Proposed Solution (RQ3): Researchers introduced a novel approach to detect LLM-generated disinformation, focusing on complex disinformation blending genuine and misleading content. A structured CoT prompt is designed to guide ChatGPT step by step in analyzing and fact-checking key content elements. An ablation study assesses the impact of contextual elements on detection performance.
Results indicate that GPT-4 consistently performs better than GPT-3.5 across various configurations of the CoT prompts. The study highlights the significance of contextual elements such as events and time for disinformation detection. Overall, advanced prompts paired with LLMs show promise for effectively countering LLM-generated disinformation.
Conclusion
In summary, researchers examined the detection of LLM-generated disinformation using ChatGPT to create three distinct datasets. The research shows that existing techniques, including LLMs, struggle to consistently identify this disinformation. To address this challenge, advanced prompts are introduced, significantly improving detection.

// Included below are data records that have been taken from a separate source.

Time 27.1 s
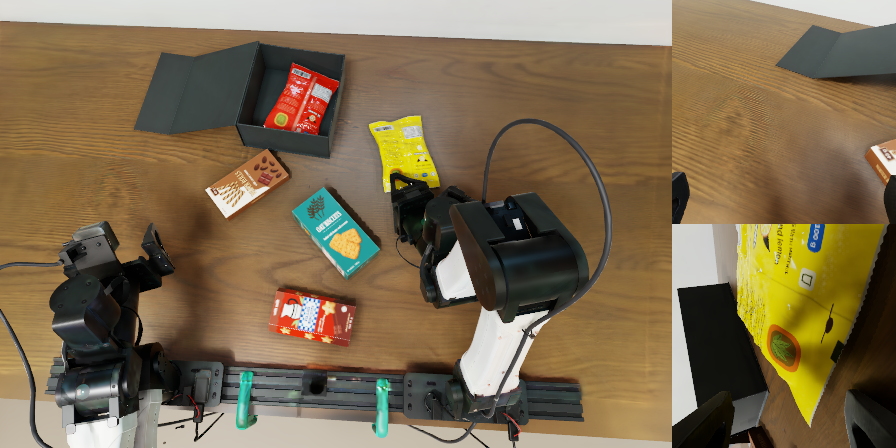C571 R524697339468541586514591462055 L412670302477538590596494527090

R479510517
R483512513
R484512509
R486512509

Future research may explore other LLM-generated disinformation types, such as false connections and manipulated content, while advanced prompting methods, such as CoT-self-consistency, offer promising avenues for further improvement.
*Important notice: arXiv publishes preliminary scientific reports that are not peer-reviewed and, therefore, should not be regarded as definitive, used to guide development decisions, or treated as established information in the field of artificial intelligence research.